Amici believe that the decisions of the Court of Appeals for the Ninth Circuit and the district court in this case are inconsistent with the Federal Arbitration Act, 9 U.S.C. §§ 1, et seq. (“FAA”) and AT&T Mobility LLC v. Concepcion, 131 S. Ct. 1740 (2011) in which this Court held that the FAA means exactly what it says: Agreements to arbitrate “shall be valid, irrevocable, and enforceable, save upon such grounds as exist at law or in equity for the revocation of any contract.”(Id. at 1745, quoting 9 U.S.C. § 2). The FAA preempts state laws that expressly disfavor arbitration agreements. The FAA also preempts “generally applicable contract defenses,” which purport to apply to all contracts, but which in practice apply “only to arbitration” or that “derive their meaning from the fact that an agreement to arbitrate is at issue,” (id. at 1746) or which “have a disproportionate impact on arbitration agreements.” (Id. at 1747).
The Circuit panel majority relied upon Samaniego v. Empire Today LLC, 140 Cal.Rptr.3d 492, 501 (Cal. Ct. App. 2012), which held: “An arbitration agreement can be considered permeated by unconscionability if it ‘contains more than one unlawful provision . . . Such multiple defects indicate a systematic effort to impose arbitration . . . not simply as an alternative to litigation, but as an inferior forum that works to the [stronger party’s] advantage.’” Circuit Judge Gould dissented. Judge Gould wrote that Armendariz was decided more than a decade before the Supreme Court’s decision in Concepcion and that “[t]he reasoning in Armendariz that multiple unconscionable provisions will render an arbitration agreement’s purpose unlawful has a disproportionate impact on arbitration agreements’ and should have been preempted.”
ALF’s Amicus Brief:
In an amicus brief ALF argues that California courts routinely display the very hostility to arbitration that the FAA was designed to end, as shown by the very language used in California cases such as Samniego where the California Court called arbitration “an inferior forum.” ALF asks the Court to review this case to effectuate the primacy of Federal Arbitration Law, which has been recognized by this Court as a Congressional policy of placing arbitration on equal footing with other forms of contract.

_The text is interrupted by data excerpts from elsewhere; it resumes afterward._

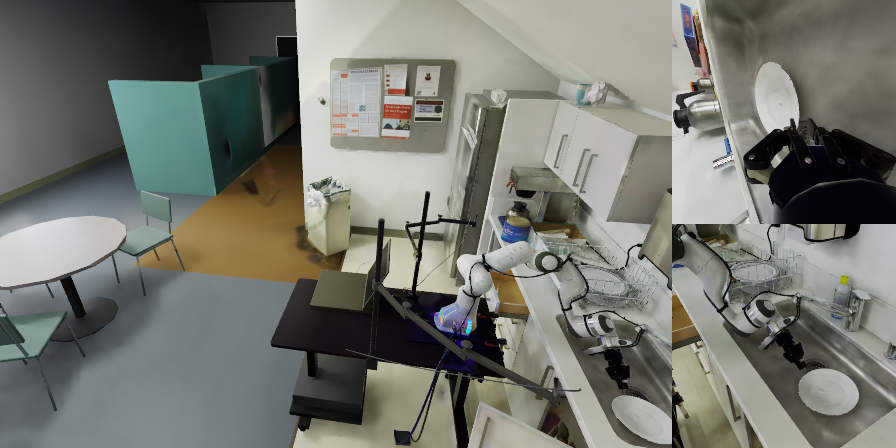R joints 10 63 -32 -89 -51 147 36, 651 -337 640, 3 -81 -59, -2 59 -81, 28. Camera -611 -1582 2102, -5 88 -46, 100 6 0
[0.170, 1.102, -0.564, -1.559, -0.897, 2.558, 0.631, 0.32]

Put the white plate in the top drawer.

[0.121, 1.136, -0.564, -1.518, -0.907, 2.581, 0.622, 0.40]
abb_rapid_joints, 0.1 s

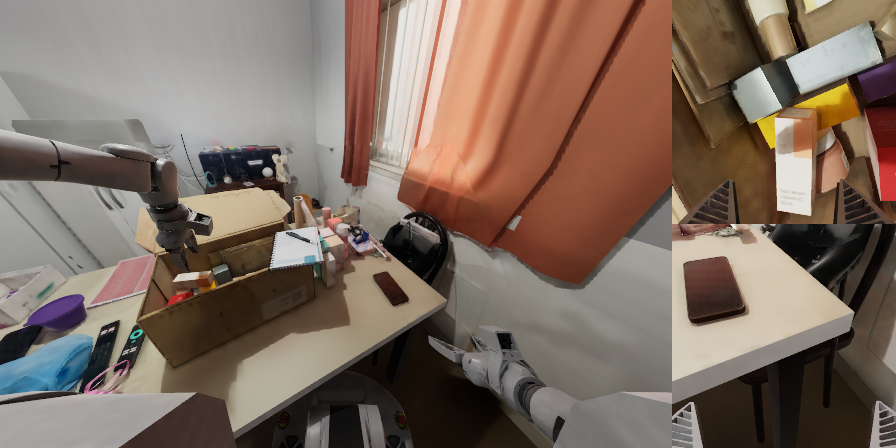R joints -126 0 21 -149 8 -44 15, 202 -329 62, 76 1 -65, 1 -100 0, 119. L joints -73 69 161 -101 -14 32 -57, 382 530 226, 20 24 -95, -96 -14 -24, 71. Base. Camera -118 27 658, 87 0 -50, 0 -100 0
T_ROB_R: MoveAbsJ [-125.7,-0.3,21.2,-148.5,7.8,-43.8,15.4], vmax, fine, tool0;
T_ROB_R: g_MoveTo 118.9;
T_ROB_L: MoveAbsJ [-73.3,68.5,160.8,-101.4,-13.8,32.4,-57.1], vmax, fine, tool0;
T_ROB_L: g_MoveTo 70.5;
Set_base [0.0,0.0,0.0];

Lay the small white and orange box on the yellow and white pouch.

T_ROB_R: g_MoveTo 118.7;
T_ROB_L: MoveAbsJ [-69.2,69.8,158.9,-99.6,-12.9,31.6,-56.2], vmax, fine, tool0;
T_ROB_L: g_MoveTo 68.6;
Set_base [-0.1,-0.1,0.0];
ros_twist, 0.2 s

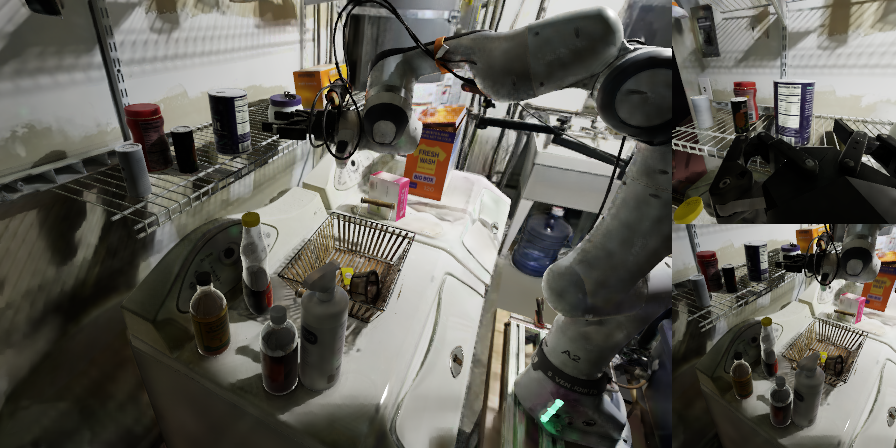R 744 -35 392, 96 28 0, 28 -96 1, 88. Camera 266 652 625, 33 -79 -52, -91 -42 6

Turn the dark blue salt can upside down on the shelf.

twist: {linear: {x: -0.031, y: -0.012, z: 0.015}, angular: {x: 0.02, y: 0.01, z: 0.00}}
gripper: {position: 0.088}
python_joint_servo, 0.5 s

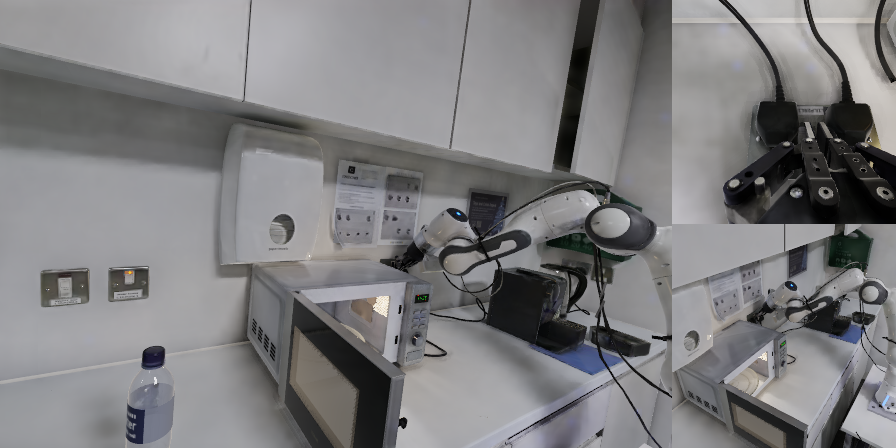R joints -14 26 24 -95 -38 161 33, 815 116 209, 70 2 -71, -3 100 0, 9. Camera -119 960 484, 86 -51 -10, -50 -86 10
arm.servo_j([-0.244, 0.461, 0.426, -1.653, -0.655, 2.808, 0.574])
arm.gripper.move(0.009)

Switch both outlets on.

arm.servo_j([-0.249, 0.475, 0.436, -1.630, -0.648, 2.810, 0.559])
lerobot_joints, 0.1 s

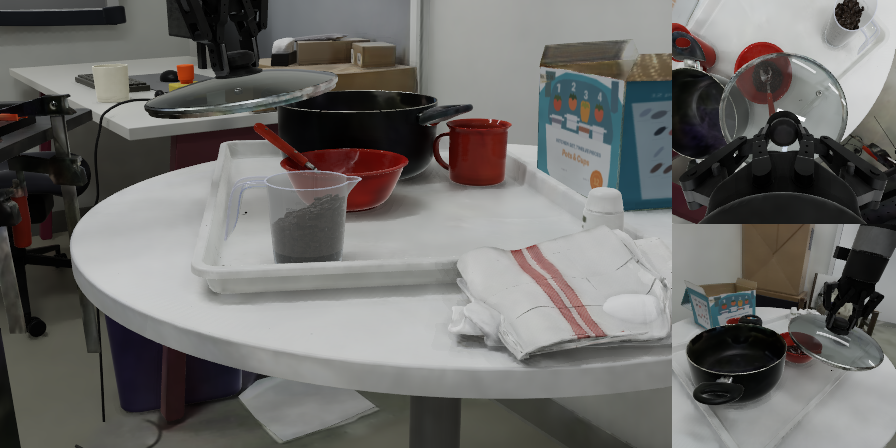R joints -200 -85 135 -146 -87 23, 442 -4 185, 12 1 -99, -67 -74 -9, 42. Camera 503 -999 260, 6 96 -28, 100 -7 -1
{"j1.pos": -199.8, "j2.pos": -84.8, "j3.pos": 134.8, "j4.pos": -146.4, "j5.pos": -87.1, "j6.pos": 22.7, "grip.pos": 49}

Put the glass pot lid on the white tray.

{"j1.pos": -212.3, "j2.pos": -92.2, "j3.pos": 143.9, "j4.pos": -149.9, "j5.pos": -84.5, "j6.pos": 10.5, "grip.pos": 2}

Concepcion, 131 S. Ct. at 1745; Stolt-Nielsen S.A. v. AnimalFeeds Int’l Corp., 559 U.S. 662 (2010); Volt Information Scis., Inc. v. Board of Trs. of Leland Stanford Jr. Univ., 489 U.S. 468, 479 (1989).

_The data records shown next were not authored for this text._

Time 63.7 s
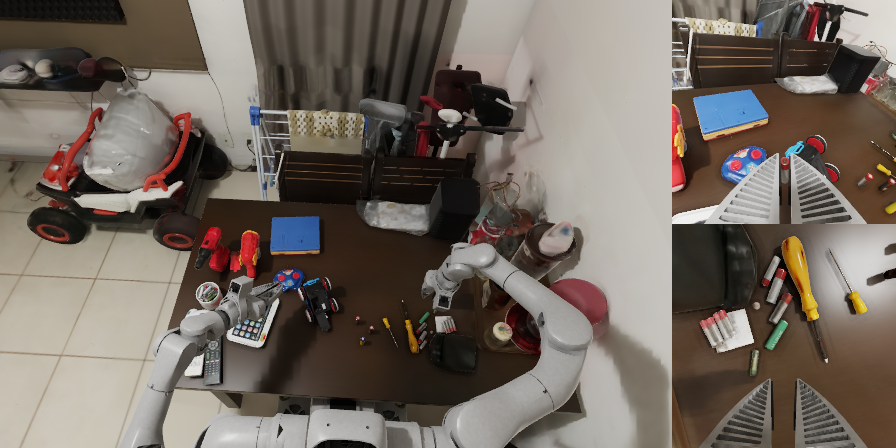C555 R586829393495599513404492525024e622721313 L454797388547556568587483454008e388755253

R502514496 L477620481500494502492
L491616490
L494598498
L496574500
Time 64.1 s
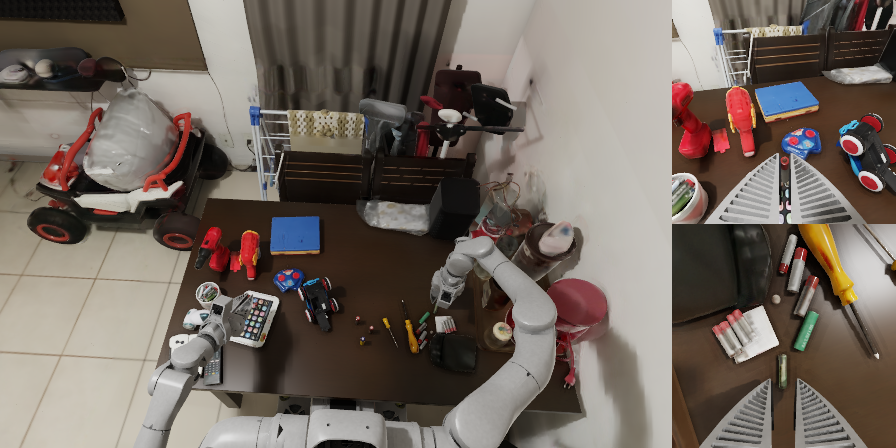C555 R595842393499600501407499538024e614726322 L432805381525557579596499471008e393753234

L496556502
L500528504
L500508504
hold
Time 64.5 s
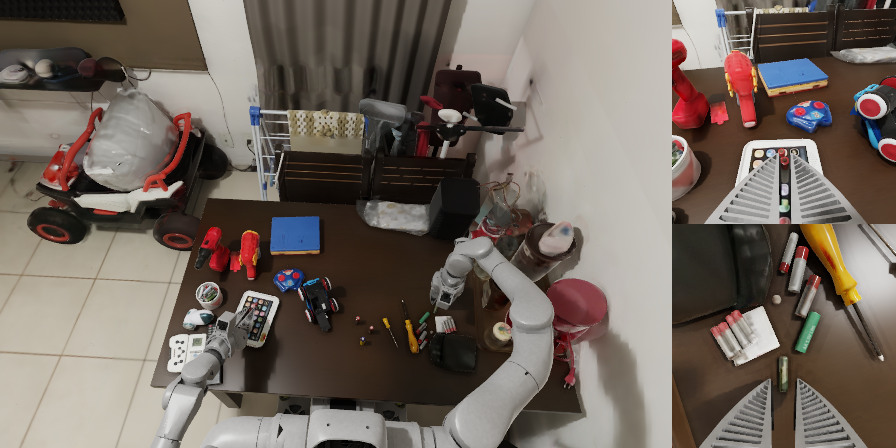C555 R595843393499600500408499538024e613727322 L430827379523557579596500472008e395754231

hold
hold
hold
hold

The California law at issue here – which encourages courts to void arbitration agreements that contain clauses that are deemed unconscionable, rather than to sever the offending provisions and preserve the essence of the agreement to arbitrate – is preempted by federal law. The state court decisions on which the courts below rely evince a strong aversion to parties’ rights to contract for arbitration and the continued “judicial hostility towards arbitration” that the FAA was intended to foreclose. California courts generally enforce valid parts of a contract and sever the unconscionable portions unless the central purpose is tainted with illegality. Therefore Federal Law requires California courts to treat arbitration agreements similarly, that is as severable as any other form of contract. ALF asks the Supreme Court to grant certiorari to affirm that the federal policy of favoring arbitration agreements as enforceable as other contracts controls even in California.
On April 12, 2016, the petition was dismissed per rule 46.